LACROIX Impulse specializes in Artificial Intelligence, Machine Learning, Deep Learning and Computer Vision.

Artificial Intelligence

LACROIX Impulse specializes in Artificial Intelligence, Machine Learning, Deep Learning and Computer Visionwe offer customized support to companies willing to integrate AI based applications.   

Artificial intelligence covers the domain of computer systems able to perform tasks normally requiring human intelligence or animal intelligence, such as visual perception, speech recognition, decision-making, and translation between languages.

  • Natural language processing (text to speech, speech to text),
  • Visual perception (machine vision, image recognition)
  • Social intelligence (human feeling, emotion and mood simulation)
  • Planning and optimization (intelligent agent, multi-agents)
  • Expert systems (problem solving)
  • Robotics (motion and manipulation)




Machine Learning & Deep Learning

Machine Learning is a subdivision of AI while Deep Learning is a subdivision of Machine Learning. Machine learning focuses on enabling systems to perform tasks without explicit programming. Deep Learning does the same, but it is based on artificial neural networks (ANN).

Impulse has been developing its skills in Machine Learning and Deep Learning to design the most relevant customer solutions whether algorithms are located on edge or on premise.
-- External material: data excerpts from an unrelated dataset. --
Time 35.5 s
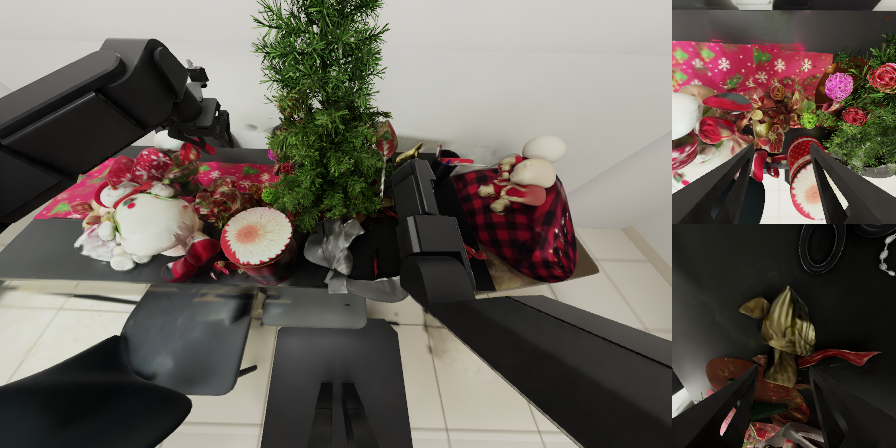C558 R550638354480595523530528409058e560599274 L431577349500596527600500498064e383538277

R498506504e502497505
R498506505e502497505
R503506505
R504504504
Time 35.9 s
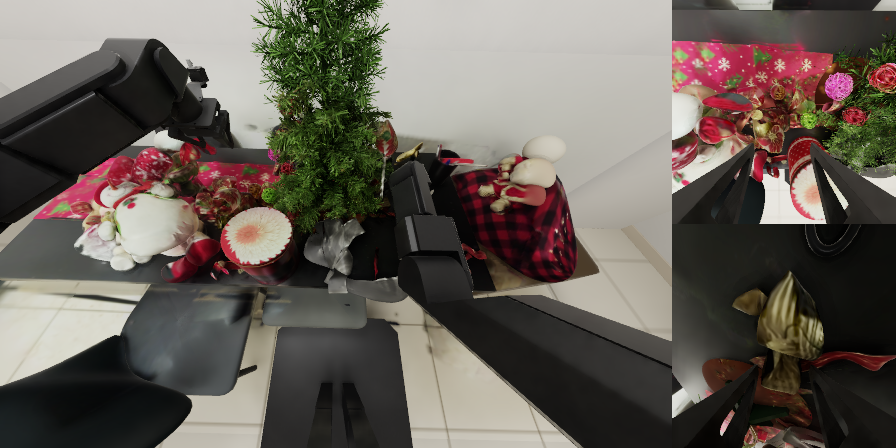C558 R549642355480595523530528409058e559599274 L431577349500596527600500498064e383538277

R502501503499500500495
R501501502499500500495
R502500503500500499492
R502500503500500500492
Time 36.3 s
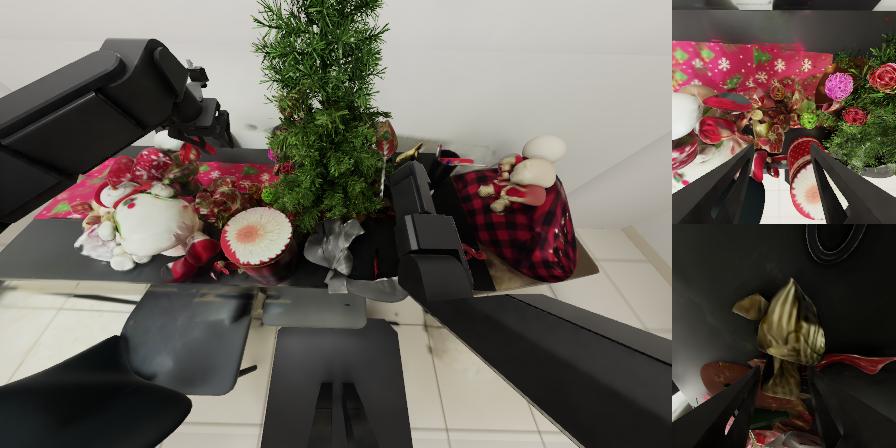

Systems based on machine learning and deep learning require a two phases approach:

  •  First one is called the training phase. It refers to the process  of creating a machine learning algorithm/model and making it learn.
  •  The second one is the inference phase and refers to the process of using a trained machine learning algorithm to make a prediction.

Two complementary technologies


Machine learning and deep learning can’t be opposed to each other. Deep learning can analyze images, videos, and unstructured data in ways machine leaning can’t easily do.  It requires less ongoing human intervention and offers better performance but it also requires a lot more computational power than machine learning.
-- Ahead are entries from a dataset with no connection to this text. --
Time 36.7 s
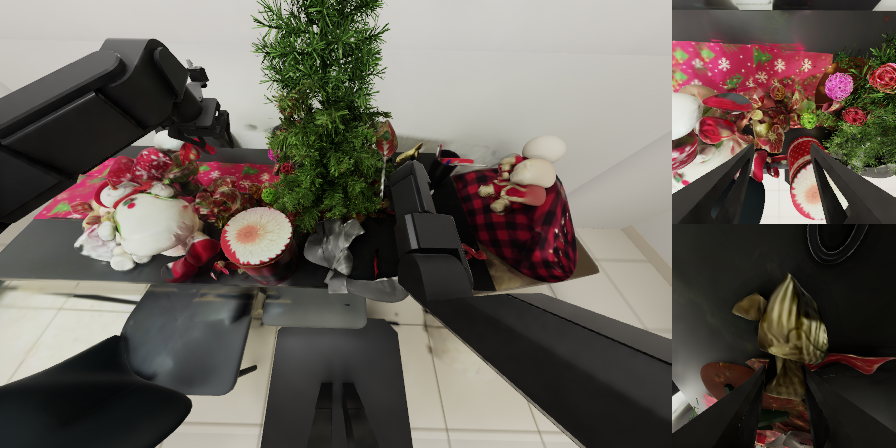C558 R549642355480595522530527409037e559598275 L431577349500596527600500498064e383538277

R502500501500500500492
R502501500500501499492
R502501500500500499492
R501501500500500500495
Deep learning divides the car recognition task into various layers: one algorithm layer learns how to recognize the tires, another one the wheel, etc. Once connected to each other, these layers have integrated an overall capacity to recognize cars so that each time a new image is presented they can indeed recognize the correct vehicle. 

Drivers of Success

Machine learning can be classified according to their drivers of success in the industry:

  • Supervised learning
  • Transfer learning
  • Unsupervised learning
  • Reinforcement learning

In supervised learning and transfer learning approaches, engineer needs to train the model with data that have been previously labelled (annotated). Creating labelled data is expensive as the task is often done manually (annotating all cars, all trucks and all pedestrians in an image for instance). 

While supervised learning trains the model from scratch, transfer learning leverages on an already trained model with a generic dataset and retrains the model with a limited amount of specialized labeled data. Generic dataset such as public dataset can be used but intellectual property rights and compliancy with GDPR have to be checked prior using them.

In unsupervised learning approach, there is no need to annotate the data, which does not mean there is no need for a dataset. The algorithms discover hidden patterns or data groupings without the need for human intervention. Unsupervised learning is suitable for making predictions for instance.   

In reinforcement learning approach, the machine learning model is trained to make a sequence of decisions. The agent learns to achieve a goal in an uncertain, potentially complex environment. Reinforcement learning is used in domains such as gaming for instance.

Impulse has successfully combined supervised learning, transfer learning and unsupervised learning technics to make predictions of anomaly in video streams where anomaly is characterized by the prevalence and the occurrence of certain behaviors.   


Experts Tradeoffs

Whenever deep learning inference needs to take place on the edge device, tradeoffs have to be done in order to keep computational processing and latency acceptable on the one hand, while keeping precision and recall as high as possible on the other hand. Processing on the edge is particularly useful to reduce overall data bandwidth necessary

Impulse engineers have developed deep knowledge expertise in cutting neural network layers, selecting neural networks fitting with edge platforms computing capability, training networks with specific technics such as quantization aware training, post-training quantization or network pruning.  

We have also gathered experience across projects on how to reduce the amount of training dataset needed to train the neural networks while optimizing the metrics results.